Поначалу ко мне приходила кормилица, но скоро отец ее выставил. Его смущало, что она дает мне грудь в его присутствии, даже если она прикрывалась носовым платком (хотя никогда не читала «Тартюфа» Мольера). Он боялся взглянуть в ее сторону и только спрашивал издалека: «Ну как он? Хорошо сосет?» Но еще больше его смущало, что после каждой кормежки она начинала плакать и, всхлипывая, причитала: «Бедная Жанна, бедная, бедная Жанна!» (Мою мать звали Жанной.) «На моем месте должна была быть ты! Это ты должна была его кормить!» В общем, он довольно быстро отказался от услуг кормилицы и решил, что будет кормить меня из бутылочки, чего бы это ему ни стоило. Как только я начинал орать, пес Бобе – здоровая пегая дворняга с жесткой шерстью, висячими ушами и карими глазами – бежал к отцу, который или чинил загородку в курятнике, или налаживал отопление в отсеке для недавно приобретенных цыплят, и бил тревогу. «Хорошо, Бобе, вижу, – отвечал отец. – Сейчас иду». Он шаркающей походкой шел к дому, снимал сапоги, мыл под краном руки, чистил щеткой ногти и заглядывал ко мне. Чаще всего я орал от голода. Тогда он подогревал на водяной бане молоко, капал его себе на руку, пробуя, не слишком ли горячо (а иногда просто отпивал глоток из кастрюльки), клал меня на колени и смотрел, как я высасываю всю бутылочку. Потом он прижимал меня к груди и гладил мне спинку, чтобы я отрыгнул воздух, после чего снова клал меня в кровать, обувал сапоги и все той же шаркающей походкой шел дальше работать. Примерно через полчаса я снова начинал орать – потому, что испачкал пеленки, или потому, что мне в глаза било солнце, или потому, что над ухом у меня зудел комар, или еще почему-нибудь. Отец как ни в чем не бывало снова шел меня проведать, никогда не выказывая ни малейших признаков раздражения.

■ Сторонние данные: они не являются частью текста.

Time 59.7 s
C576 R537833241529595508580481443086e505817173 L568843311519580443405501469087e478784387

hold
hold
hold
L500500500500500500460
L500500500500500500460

Если ему нужно было уехать больше чем на два часа, он заранее меня кормил, переодевал в сухое и оставлял на попечение Бобе: «Смотри тут за ним, ладно?» Пес садился возле моей кроватки и не сходил с места. Эту деревянную кроватку смастерил своими руками мой дед, и она в общих чертах напоминала вагон поезда (решетка была сделана в виде узких окошек, а ножки – в виде половинок колес). Я был в полной безопасности. Никто кроме отца не смел приблизиться ко мне, не рискуя попасть в зубы Бобе. В общем веселый и дружелюбный, Бобе, облеченный священной миссией моей охраны, напрочь терял чувство юмора.
Близких родственников у нас не было, не считая деда с бабкой, но они… ладно, про них как-нибудь потом. Друзей у отца тоже почти не было. К нему приходили покупатели, но их отец в дом не пускал – наливал им по стаканчику красного на перевернутом ящике в сарае. Интересно, за первые полтора года своей жизни я видел хоть одно человеческое лицо, кроме отцовского? Думаю, что нет.
Считается, что дети учатся говорить, подражая взрослым. Если это действительно так, то моим первым словом было, скорее всего, не «папа» и, разумеется, не «мама», а «гав-гав».